Contextual Data Transforms

Modern compression tools and techniques are not based solely on the use of a data compression algorithm, actually the use of this is part of the final stage of an entire compression pipeline, but before reaching the last one, there is a stage called contextual transformations that are responsible for reorganizing the symbols of the dataset so they are more sensitive to statistical compression algorithms such as Huffman coding, two of the main algorithms that will be explained in this repository are the BWT and MTF.

It should be noted that the Huffman algorithm is widely used in many known compression tools or codecs, the image below shows the compression pipelines of some of these tools and we can see that the huffman coding is very common in much of them

On the other hand, it is relevant to mention that Hadoop is one of the most famous tools to control and manage large amounts of data and is composed of the most robust codecs to compress its formats, most of these codecs are the tools mentioned below, for example in bzip2 the blocks can be decompressed independently, or they can be decompressed in parallel, making it a good tool to use in data-intensive solutions with distributed computing frameworks such as Hadoop, Apache Spark, and Hive. There is a considerable amount of studies on this, where the studies are based on improving the communication of these codecs with the main components of Hadoop. Internally these codecs use the contextual transformations mentioned in this document and others that were not mentioned, shows the codecs commonly used by Hadoop components, as mentioned before two of them use Huffman in their compression pipeline.

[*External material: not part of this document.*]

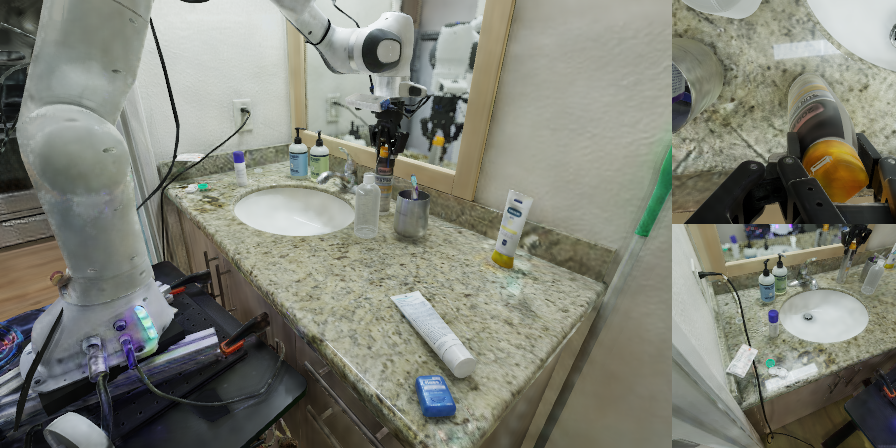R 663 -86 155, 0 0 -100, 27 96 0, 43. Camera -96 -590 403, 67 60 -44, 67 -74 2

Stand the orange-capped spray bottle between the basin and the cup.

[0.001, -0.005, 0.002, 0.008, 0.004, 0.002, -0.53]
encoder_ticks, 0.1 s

Burrows Wheeler transform (BWT)

Before processing with the MTF algorithm, the sequence of symbols of the original dataset must go through the BWT algorithm first, this in order to improve the rate compression using the statistical encoding algorithm, below, an example of how its works using the following dataset: ABADBEAB

The output of the BWT transformation algorithm for this example is expressed as follows: BWT = [I, S] where S represents the last column EBBAADAB and the value I = 1 represents the index of the row where the original sequence appears, both variables are needed to decode a sequence of symbols that was encoded with the BWT algorithm.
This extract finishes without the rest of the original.